俺は無性に腹が立って、今度こそ殺そうとナイフを手にした瞬間だった。
――気が付けば俺は吹き飛ばされ、二人の強面のオッサンに捕まっていた。
何だ?なんだ?一体何が起きたんだ?
「君ね~? 手を出しちゃいけない相手ってのをまだ学習出来ない脳みそなのかな?」
「悪ガキは悪ガキで終わらせておいた方が幸せな事もあるんだよ~」
「何を……」
「裏社会にまだ足を踏み入れてない坊やにはわからないか」
「だからお兄さんたちが裏社会の人間が大事に護衛してる人を傷つけられそうになった場合の対処の仕方、直々に身体に教えてあげるね」
開いた口が塞がらない。
え?裏社会の人間?どういう事?
俺はアイツの妹とあの男を殺そうと思っただけで……俺は悪くない、俺は悪くない!
そう叫ぼうとしても、口にはガムテープが張られて声が出せない。
そしてそのまま俺は担ぎ下られて、暗がりへと連れていかれる。
何がどうなってる?
何がどうなろうとしている??
ガクガクと震えていると、黒いハイエースに押し込まれ、そのまま車は走り出した。
腕と脚に手錠がかけられて動けもしない。
どうしてこうなった?
俺は何か悪い事をしたのか?
コワイオッサンたちは何かで連絡を取り合って、俺はどんどん知らない場所へと連れていかれる。
――それからは、もう何も覚えていない。
何日経ったのかも覚えていない。
自分が何をしようとしていたのか、何をされたのかもわからない。
山道を只管歩いて降りて……保護されて……それから……?
それから俺は入院した。
目の前には鉄格子が見える。
一体どこに入院したのか解らない。
親も面会には来ないし、誰も俺の許にやってこない。
俺、なにしてたっけ?
俺、どこにいってたんだっけ?
分からない。思い出せない。わからない。
けど、イライラしなくなったのは嬉しい。
一日ボーっとしてヘラヘラ笑って、気がついたらご飯の時間で、気がついたら寝てる生活。

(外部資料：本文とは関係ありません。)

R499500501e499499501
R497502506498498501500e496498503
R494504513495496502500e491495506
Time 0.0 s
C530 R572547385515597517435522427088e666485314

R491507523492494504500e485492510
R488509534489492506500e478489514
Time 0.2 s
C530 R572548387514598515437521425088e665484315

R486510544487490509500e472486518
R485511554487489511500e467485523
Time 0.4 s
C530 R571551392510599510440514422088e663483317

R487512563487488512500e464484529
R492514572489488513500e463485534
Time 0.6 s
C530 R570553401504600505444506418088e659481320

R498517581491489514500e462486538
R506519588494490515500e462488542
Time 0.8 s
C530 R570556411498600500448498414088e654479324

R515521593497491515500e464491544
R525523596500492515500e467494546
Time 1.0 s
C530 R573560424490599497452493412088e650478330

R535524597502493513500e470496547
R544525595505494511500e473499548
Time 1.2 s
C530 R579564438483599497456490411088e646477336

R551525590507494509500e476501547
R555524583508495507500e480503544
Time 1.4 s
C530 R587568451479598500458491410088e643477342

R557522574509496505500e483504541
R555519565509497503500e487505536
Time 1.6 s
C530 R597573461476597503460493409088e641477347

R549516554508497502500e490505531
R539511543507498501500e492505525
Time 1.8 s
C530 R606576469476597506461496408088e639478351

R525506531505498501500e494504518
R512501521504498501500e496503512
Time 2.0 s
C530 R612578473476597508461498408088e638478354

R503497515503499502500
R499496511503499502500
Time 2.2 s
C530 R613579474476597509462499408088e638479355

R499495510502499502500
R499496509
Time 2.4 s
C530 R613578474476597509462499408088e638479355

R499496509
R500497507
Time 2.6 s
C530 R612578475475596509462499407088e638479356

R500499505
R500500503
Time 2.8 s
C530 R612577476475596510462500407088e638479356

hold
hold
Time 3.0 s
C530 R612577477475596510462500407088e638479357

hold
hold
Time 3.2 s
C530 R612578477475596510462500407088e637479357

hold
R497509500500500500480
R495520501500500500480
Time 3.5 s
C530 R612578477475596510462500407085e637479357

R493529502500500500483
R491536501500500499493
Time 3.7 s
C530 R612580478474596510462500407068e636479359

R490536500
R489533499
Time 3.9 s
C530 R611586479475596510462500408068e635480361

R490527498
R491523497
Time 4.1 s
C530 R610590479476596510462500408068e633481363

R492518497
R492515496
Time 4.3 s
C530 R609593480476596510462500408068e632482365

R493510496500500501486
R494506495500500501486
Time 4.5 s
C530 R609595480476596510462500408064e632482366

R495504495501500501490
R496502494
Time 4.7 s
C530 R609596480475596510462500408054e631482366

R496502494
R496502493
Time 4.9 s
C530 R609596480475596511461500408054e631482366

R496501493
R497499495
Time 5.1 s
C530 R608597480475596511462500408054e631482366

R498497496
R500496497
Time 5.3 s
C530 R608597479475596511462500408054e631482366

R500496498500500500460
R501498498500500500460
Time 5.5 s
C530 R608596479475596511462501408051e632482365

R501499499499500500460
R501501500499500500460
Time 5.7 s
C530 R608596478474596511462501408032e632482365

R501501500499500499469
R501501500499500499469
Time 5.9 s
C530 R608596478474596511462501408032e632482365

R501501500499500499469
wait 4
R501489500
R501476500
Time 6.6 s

医者が何か聞いてくるけど、何を言ってるのかわからない。
へらへらニコニコ。
俺がしているのはそれだけのこと。
あーあ……一体俺は、何がしたくて生まれてきたんだろうな。
もう、それさえも考えるのが面倒くさいや。
なーにも考えず。
なーにも思わず。
俺は一生、此処で暮らすんだ。
そしたら、コワイコトナンテナイ。